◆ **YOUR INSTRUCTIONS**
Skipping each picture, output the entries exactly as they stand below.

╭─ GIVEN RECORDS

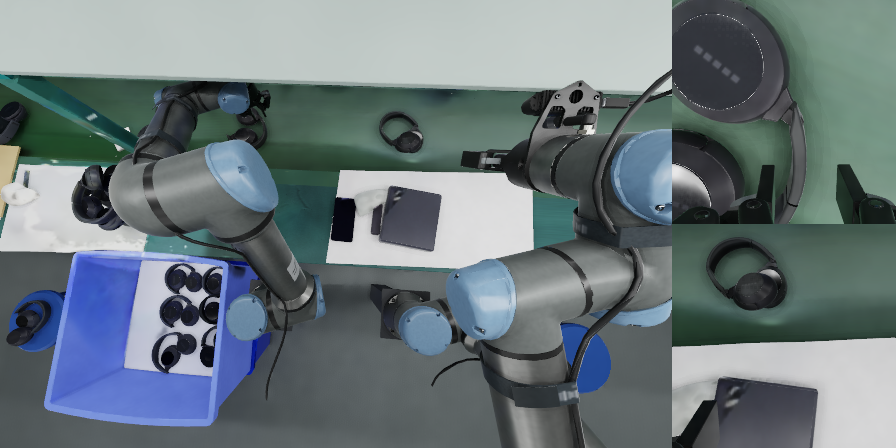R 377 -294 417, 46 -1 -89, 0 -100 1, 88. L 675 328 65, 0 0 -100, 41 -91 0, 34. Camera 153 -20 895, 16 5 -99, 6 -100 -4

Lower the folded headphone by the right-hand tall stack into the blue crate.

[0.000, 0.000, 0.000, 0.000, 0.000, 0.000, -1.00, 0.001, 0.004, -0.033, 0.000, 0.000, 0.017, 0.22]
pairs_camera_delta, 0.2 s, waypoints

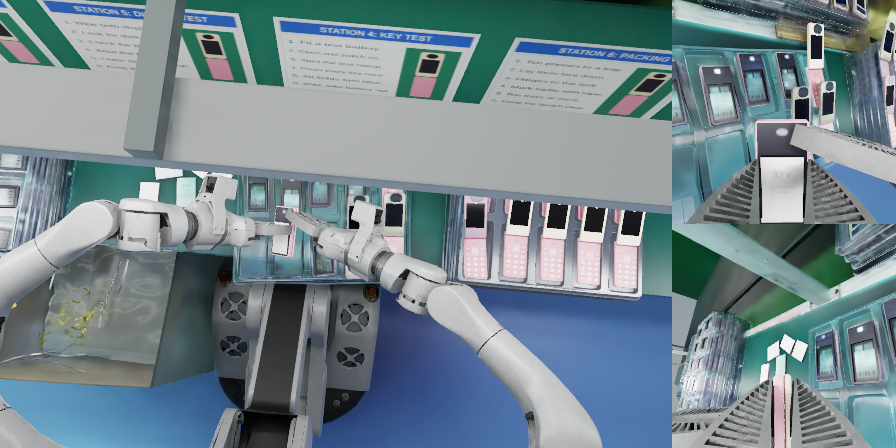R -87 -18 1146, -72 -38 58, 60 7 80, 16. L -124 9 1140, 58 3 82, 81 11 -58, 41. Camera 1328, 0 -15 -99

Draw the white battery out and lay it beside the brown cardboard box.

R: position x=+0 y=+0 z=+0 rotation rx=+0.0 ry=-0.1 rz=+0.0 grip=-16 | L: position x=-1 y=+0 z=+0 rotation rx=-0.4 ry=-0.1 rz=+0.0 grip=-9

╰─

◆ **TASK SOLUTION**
R 377 -294 417, 46 -1 -89, 0 -100 1, 88. L 675 328 65, 0 0 -100, 41 -91 0, 34. Camera 153 -20 895, 16 5 -99, 6 -100 -4

Lower the folded headphone by the right-hand tall stack into the blue crate.

[0.000, 0.000, 0.000, 0.000, 0.000, 0.000, -1.00, 0.001, 0.004, -0.033, 0.000, 0.000, 0.017, 0.22]
pairs_camera_delta, 0.2 s, waypoints

R -87 -18 1146, -72 -38 58, 60 7 80, 16. L -124 9 1140, 58 3 82, 81 11 -58, 41. Camera 1328, 0 -15 -99

Draw the white battery out and lay it beside the brown cardboard box.

R: position x=+0 y=+0 z=+0 rotation rx=+0.0 ry=-0.1 rz=+0.0 grip=-16 | L: position x=-1 y=+0 z=+0 rotation rx=-0.4 ry=-0.1 rz=+0.0 grip=-9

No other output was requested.